In terms of corneal biomechanics, our results showed that final deformation amplitude decreased significantly as compared with that at baseline and before tPRK and CXL. Considering that thinner corneas tend to demonstrate higher deformation amplitudes and that this parameter reflects corneal stiffness, high-fluence accelerated CXL appears to be able to strengthen the cornea in keratoconus [39]. Moreover, the deformation amplitude is a parameter that can be measured with high repeatability and reproducibility when evaluating corneal biomechanics [39, 56]. On the other hand, final radius values significantly decreased as compared with values at baseline. Considering that the radius represents the central concave curvature at the highest concavity, these results contradict changes in deformation amplitude. Thus, the results obtained from the dynamic Scheimpflug analyzer in keratoconic corneas should be interpreted with caution. Moreover, associations between corneal biomechanical properties and corneal thickness or intraocular pressure could affect measurements of corneal biomechanics. Furthermore, more sensitive means of quantifying corneal biomechanics or improvements in computation of relevant parameters are essential when using the dynamic Scheimpflug analyzer in keratoconic eyes.
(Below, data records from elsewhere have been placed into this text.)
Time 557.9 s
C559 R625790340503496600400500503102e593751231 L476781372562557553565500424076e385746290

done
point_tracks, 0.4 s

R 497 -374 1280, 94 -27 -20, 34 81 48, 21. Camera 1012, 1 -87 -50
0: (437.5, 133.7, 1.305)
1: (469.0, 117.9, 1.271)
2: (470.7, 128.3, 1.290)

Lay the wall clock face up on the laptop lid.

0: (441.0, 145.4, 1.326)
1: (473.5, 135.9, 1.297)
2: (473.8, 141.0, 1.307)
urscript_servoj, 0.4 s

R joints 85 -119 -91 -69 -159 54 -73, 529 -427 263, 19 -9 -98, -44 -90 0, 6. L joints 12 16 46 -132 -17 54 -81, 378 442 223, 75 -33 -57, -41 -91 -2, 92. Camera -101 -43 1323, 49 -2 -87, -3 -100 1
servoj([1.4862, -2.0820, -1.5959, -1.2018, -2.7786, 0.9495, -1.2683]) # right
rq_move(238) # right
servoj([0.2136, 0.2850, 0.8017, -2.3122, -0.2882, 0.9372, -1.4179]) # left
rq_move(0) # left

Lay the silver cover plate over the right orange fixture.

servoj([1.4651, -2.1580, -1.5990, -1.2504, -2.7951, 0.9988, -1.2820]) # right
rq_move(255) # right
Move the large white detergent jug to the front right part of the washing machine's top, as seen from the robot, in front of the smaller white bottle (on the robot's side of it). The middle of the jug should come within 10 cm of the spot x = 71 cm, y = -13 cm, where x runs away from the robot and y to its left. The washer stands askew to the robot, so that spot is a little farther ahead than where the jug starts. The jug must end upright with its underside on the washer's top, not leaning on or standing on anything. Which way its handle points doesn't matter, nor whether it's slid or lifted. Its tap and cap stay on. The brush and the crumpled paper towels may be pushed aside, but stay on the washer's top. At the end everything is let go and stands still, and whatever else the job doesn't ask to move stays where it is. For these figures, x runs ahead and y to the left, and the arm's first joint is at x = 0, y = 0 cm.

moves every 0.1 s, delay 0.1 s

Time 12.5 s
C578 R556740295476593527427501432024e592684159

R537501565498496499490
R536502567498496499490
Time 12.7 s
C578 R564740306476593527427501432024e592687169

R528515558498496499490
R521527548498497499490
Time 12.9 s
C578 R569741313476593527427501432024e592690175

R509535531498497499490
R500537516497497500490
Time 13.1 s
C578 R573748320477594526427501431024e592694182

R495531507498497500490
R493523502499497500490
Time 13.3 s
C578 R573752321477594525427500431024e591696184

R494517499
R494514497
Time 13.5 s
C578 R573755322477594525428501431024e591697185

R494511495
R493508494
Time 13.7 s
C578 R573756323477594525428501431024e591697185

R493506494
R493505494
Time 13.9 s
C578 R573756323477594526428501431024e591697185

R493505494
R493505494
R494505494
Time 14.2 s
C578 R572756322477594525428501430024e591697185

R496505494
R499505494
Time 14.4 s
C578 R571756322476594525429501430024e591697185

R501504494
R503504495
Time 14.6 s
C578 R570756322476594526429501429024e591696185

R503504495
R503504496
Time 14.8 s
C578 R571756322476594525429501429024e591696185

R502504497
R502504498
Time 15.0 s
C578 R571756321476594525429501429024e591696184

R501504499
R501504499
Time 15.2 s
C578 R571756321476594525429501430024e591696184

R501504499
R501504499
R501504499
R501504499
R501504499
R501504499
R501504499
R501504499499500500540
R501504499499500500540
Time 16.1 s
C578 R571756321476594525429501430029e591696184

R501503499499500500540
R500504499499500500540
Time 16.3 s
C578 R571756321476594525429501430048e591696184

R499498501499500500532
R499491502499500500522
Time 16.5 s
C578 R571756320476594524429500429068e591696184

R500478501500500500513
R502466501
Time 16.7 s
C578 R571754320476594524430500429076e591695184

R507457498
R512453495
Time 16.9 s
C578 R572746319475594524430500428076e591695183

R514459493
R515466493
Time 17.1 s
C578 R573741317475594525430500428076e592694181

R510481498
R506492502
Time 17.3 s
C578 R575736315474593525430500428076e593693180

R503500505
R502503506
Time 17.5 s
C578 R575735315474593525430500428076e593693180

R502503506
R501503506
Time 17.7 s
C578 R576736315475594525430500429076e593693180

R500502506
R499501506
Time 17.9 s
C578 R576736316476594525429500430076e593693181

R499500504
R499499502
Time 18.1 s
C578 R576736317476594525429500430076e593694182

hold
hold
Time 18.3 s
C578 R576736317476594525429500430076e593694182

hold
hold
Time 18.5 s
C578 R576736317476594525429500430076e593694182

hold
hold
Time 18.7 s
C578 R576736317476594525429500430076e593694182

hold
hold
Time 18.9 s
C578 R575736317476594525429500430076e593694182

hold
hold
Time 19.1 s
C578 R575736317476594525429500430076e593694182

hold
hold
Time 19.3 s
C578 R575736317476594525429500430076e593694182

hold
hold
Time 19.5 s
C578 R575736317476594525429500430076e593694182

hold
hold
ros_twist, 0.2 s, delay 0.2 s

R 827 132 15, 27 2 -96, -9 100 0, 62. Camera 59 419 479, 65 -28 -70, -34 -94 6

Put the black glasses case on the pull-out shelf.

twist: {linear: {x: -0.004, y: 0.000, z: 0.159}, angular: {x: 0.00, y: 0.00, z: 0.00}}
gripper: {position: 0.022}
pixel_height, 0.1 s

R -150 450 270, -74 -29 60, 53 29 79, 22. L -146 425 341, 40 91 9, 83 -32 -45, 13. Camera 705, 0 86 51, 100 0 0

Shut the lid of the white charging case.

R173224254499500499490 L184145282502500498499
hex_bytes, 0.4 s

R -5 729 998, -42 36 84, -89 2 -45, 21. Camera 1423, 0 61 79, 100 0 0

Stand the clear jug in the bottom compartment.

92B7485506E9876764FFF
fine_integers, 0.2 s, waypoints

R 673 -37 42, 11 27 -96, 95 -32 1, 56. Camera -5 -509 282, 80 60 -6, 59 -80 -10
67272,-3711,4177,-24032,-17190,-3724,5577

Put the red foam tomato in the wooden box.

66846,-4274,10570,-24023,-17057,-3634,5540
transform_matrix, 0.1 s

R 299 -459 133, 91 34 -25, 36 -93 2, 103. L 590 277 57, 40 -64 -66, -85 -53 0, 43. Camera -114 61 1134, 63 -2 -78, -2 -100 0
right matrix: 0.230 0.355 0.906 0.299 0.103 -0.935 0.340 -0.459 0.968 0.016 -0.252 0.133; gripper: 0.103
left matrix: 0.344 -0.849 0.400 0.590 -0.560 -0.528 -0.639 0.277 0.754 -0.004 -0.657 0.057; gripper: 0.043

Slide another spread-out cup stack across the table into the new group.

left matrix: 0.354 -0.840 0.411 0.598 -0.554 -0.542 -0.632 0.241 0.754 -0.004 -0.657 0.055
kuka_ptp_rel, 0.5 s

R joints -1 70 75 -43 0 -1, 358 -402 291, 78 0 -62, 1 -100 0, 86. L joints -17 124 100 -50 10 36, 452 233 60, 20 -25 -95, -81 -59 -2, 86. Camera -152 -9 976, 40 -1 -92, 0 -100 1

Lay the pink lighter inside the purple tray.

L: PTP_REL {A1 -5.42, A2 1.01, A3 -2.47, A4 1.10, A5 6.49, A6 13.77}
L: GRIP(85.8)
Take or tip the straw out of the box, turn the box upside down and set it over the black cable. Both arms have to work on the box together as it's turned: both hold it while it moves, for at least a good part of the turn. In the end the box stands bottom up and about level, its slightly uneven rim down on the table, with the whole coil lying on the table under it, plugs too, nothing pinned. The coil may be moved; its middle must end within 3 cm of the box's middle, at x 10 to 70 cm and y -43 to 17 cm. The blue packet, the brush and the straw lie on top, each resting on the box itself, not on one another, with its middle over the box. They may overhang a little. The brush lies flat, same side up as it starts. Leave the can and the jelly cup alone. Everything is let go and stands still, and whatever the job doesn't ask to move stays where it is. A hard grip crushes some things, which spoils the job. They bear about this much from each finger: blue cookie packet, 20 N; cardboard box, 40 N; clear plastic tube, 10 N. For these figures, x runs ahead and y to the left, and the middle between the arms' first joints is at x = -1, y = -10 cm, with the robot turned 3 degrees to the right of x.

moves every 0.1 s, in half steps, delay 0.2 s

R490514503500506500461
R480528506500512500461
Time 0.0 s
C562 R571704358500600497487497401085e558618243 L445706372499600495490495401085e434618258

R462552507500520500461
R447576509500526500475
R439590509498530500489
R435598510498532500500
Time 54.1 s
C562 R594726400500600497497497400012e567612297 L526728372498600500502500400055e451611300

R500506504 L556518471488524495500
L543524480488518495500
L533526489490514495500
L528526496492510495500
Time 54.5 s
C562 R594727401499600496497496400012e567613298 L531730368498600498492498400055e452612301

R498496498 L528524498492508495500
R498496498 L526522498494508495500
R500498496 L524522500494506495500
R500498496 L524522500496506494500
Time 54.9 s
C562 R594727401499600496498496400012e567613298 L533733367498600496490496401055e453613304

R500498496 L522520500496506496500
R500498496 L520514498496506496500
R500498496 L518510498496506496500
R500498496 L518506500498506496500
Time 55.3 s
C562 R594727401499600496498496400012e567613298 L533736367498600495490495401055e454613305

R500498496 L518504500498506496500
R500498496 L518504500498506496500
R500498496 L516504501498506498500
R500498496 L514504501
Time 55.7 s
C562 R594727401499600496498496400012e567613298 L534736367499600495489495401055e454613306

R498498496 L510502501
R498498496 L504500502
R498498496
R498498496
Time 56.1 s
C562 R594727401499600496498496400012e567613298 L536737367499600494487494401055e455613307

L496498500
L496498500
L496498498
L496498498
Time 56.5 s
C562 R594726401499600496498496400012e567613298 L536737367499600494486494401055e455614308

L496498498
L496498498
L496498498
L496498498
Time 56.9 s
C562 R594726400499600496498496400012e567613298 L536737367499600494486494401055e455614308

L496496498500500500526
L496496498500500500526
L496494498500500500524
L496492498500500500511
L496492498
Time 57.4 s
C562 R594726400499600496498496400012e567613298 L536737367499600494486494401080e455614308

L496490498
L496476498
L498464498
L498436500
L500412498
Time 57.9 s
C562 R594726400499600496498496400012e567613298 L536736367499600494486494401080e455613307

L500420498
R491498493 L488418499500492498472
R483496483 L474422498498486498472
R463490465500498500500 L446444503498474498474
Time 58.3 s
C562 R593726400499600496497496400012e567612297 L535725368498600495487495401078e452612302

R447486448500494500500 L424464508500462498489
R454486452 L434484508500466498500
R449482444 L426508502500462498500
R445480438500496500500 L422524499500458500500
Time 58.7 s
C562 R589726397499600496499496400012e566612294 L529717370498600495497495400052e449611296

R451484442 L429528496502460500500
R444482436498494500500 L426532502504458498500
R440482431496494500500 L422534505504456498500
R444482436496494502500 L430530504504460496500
The present study had several limitations, including its retrospective design. Other possible limitations of this study were the relatively small sample size and the lack of a control group. A prospective, controlled long-term, comparative paired-eye study should be performed to validate the current results.

Conclusions

A combination of corneal wavefront-guided tPRK and accelerated corneal CXL after ICRS implantation is an effective and safe option for correcting mild refractive errors and improving visual acuity, corneal indices, and HOAs in patients with moderate progressive keratoconus.